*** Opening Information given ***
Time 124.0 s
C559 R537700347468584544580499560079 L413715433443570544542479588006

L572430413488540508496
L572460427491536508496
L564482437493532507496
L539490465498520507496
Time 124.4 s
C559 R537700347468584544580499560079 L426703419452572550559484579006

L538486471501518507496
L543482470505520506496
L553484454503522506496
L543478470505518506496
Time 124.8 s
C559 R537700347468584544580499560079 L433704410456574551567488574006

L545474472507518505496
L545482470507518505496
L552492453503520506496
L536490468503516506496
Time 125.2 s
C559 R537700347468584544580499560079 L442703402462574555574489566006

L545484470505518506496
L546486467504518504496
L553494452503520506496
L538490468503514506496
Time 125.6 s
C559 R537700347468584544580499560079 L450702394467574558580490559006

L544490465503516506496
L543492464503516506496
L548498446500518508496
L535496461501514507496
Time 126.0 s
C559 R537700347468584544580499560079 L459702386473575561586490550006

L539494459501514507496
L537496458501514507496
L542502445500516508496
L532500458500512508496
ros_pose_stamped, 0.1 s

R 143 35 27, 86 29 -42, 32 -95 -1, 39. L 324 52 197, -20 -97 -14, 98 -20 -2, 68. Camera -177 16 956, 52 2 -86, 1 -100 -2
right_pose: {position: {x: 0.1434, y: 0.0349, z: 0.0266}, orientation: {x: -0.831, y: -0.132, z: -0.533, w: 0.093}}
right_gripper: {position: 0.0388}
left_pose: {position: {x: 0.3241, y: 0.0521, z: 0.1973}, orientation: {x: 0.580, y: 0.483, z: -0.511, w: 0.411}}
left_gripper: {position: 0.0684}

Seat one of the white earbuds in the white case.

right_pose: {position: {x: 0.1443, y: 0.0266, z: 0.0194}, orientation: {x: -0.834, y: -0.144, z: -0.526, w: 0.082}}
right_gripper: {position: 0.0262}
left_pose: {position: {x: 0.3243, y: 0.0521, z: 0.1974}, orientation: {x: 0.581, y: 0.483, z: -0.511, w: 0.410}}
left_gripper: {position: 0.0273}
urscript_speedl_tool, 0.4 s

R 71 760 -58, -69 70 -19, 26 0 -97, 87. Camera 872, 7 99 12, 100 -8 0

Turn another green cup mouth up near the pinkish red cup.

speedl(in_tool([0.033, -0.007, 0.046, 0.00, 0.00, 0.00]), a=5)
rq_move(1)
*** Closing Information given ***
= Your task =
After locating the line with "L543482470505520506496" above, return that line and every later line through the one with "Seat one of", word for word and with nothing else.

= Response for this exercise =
L543482470505520506496
L553484454503522506496
L543478470505518506496
Time 124.8 s
C559 R537700347468584544580499560079 L433704410456574551567488574006

L545474472507518505496
L545482470507518505496
L552492453503520506496
L536490468503516506496
Time 125.2 s
C559 R537700347468584544580499560079 L442703402462574555574489566006

L545484470505518506496
L546486467504518504496
L553494452503520506496
L538490468503514506496
Time 125.6 s
C559 R537700347468584544580499560079 L450702394467574558580490559006

L544490465503516506496
L543492464503516506496
L548498446500518508496
L535496461501514507496
Time 126.0 s
C559 R537700347468584544580499560079 L459702386473575561586490550006

L539494459501514507496
L537496458501514507496
L542502445500516508496
L532500458500512508496
ros_pose_stamped, 0.1 s

R 143 35 27, 86 29 -42, 32 -95 -1, 39. L 324 52 197, -20 -97 -14, 98 -20 -2, 68. Camera -177 16 956, 52 2 -86, 1 -100 -2
right_pose: {position: {x: 0.1434, y: 0.0349, z: 0.0266}, orientation: {x: -0.831, y: -0.132, z: -0.533, w: 0.093}}
right_gripper: {position: 0.0388}
left_pose: {position: {x: 0.3241, y: 0.0521, z: 0.1973}, orientation: {x: 0.580, y: 0.483, z: -0.511, w: 0.411}}
left_gripper: {position: 0.0684}

Seat one of the white earbuds in the white case.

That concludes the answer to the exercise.